The fulfillment function (also referred to as circulation, distribution, and/or subscription management) is the backbone of the publishing operation, connecting customers to content. The fulfillment operation is responsible for invoicing customers, generating renewals, receiving and tracking payments, and delivering the goods purchased. This includes physical distribution involving printers, warehousing, and postal regulations as well as electronic delivery with its own issues of technical support, user authentication, and access rights.
Regardless of whether the “deliverable” is print or electronic, the fulfillment team needs to work closely with subscription agents, online hosting services, printers, the marketing and editorial departments, and the company’s own accounting systems. As with the discussion of marketing in the previous chapter, we will discuss “fulfillment” in the broadest sense, regardless of which department is responsible for the various activities that constitute it.

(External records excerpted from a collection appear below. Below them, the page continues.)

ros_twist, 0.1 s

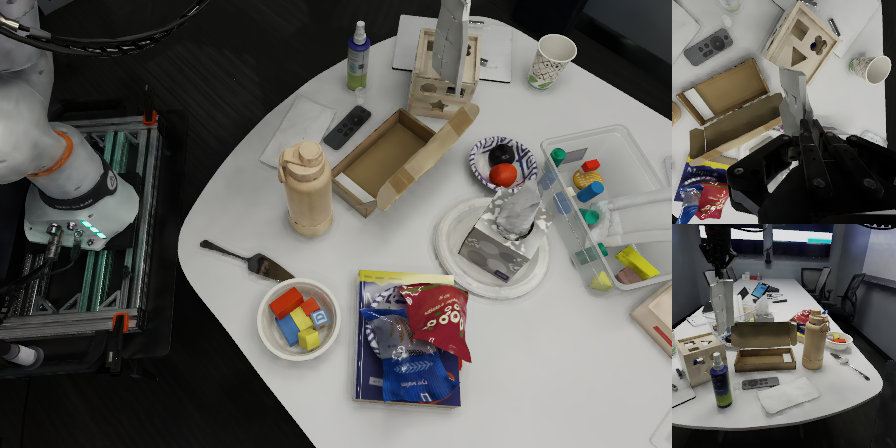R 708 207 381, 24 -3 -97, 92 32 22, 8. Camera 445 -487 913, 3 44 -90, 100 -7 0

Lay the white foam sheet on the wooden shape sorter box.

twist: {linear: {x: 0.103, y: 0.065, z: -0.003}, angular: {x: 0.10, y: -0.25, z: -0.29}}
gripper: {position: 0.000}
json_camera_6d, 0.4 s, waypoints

Online publishing has turned fulfillment into a 24/7 operation, very different from what was necessary to distribute print journals. With print, institutional “subscribers” were essentially shipping addresses, often with multiple mail drops within a single institution – but seldom related to each other in the publisher’s database at an institutional or “customer” level. Indeed, many of the publisher’s institutional customers were completely unknown to the publisher, buried in bulk-copy orders from subscription agents, who then redelivered the copy to the final recipient. Publishers and agents sometimes argued over who “owned” such customers, and agents were not always willing to identify them to the publisher.